Changing such a culture — attitudes, norms, ways of doing things of a whole people — is difficult but is necessary if the country is to change its destiny. In the Khmer nation of conformists, a change of such culture may be accomplished by Khmer Buddhists (comprising more than 90 percent of the population) who apply what their Lord Buddha teaches: Buddhists do not mind what others do or not do, but value an individual’s action to create a future of his or her own choosing. Humans are responsible for their own destiny. In the words of Khmer writer Bouawat Sithi, “with a wholesome state of mind,” humans can create “a heaven” — peace — for themselves and others; “with an unwholesome state of mind,” humans can create “a hell.”
One Cambodian who worked to affect a change in traditional Khmer culture was Cambodian veteran diplomat Srey Pheach, who passed away last week.
A native of Sisophon, Battambang, Srey Pheach graduated in public administration from Cambodia’s Ecole Royale d’Administration and joined Cambodia’s Ministry of Foreign Affairs in 1959. He was posted in Egypt, at the United Nations, in Czechoslovakia, and the Philippines.

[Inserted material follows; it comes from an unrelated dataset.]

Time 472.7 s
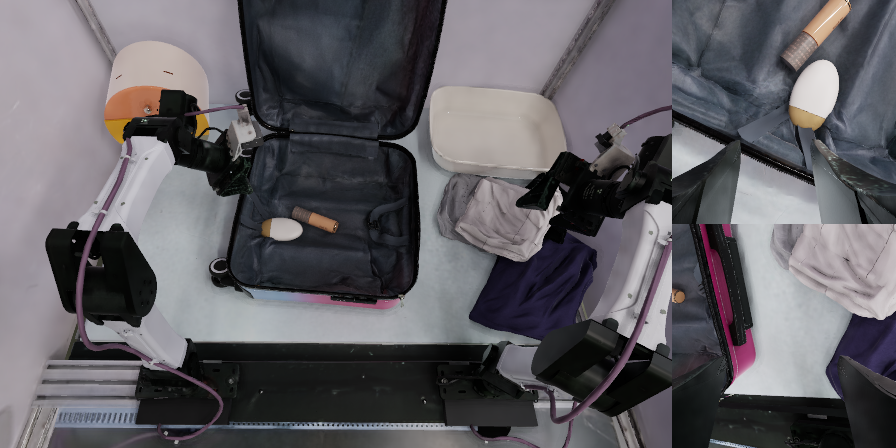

Srey Pheach described his thinking, based on his 16 years of observation as a diplomat, in two handwritten essays. He gave me the first in 2009 and the second this year, shortly before his death. I have chosen in this column to share Pheach’s observations both because he was my friend and because I believe they have value. He had firsthand experiences that add dimension to available historical accounts, and was an honorable man who gave much of himself to improve the lot of his countrymen, both as a government functionary and as an expatriate who remained politically active until his death.

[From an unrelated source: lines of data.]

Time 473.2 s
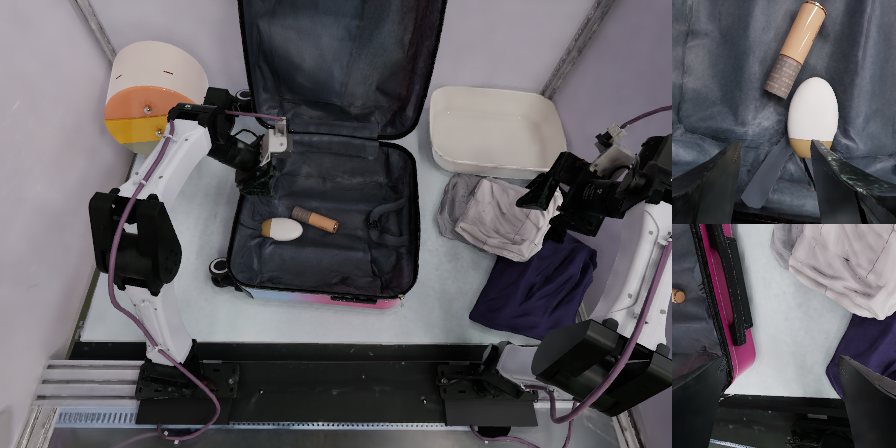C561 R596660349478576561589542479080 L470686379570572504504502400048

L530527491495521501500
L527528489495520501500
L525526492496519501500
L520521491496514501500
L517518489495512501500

Pheach offers insightful accounts of two events, in particular that would be of interest to historians. During his tenure (1966-68) as director of the press department of Cambodia’s foreign ministry he served as liaison with foreign reporters in Cambodia. Pheach describes an encounter in 1967 when George McArthur and Horst Faas of the Associated Press and Ray Herndon of United Press International slipped out of Phnom Penh to the Vietnam border. There they found a Vietnamese Communist campsite four miles inside Cambodia in Kompong Cham. Later, when Pheach served in Prague (1968-1974), he was in direct contact with Prince Sihanouk’s son, Prince Sihamoni, a student in Prague, when Sihanouk was abroad in 1970, the Prince was overthrown by his own government led by General Lon Nol, prime minister.
When the United States disengaged from Southeast Asia and the Khmer Republic surrendered to the Khmer Rouge, Srey Pheach and his family moved from his post in the Philippines to the country he called “the world leader in democracy,” the United States.
Once in the United States, he chaired the non-profit Free Cambodia, Inc., immersed himself in activities to help Cambodian refugees and to expose the Khmer Rouge’s atrocities. His meeting with First Lady Rosalynn Carter was a catalyst for her visit to refugee camps at the Thai-Khmer border. He gave his all to oppose the Khmer Rouge and later the 1979 Vietnamese invasion and occupation of Cambodia. In the late 1990s and early 2000s, Pheach became the leader in the United States of the primary opposition party in Cambodia.
Pheach’s writings, based on his direct experiences with history, describe events that are not represented in the rewritten history offered by the Hun Sen regime and by some Cambodian and foreign interpreters of Khmer history. Through his writing he rejects the deeply embedded Khmer culture that kowtows to power and calls for quality thinking against fear and blind obedience. As he remarked to me from his sickbed, “Lord Buddha teaches there are three things that cannot be hidden: The sun, the moon, and the truth.” To Pheach, that “truth” must overwhelm the traditional culture of blind obedience and acceptance.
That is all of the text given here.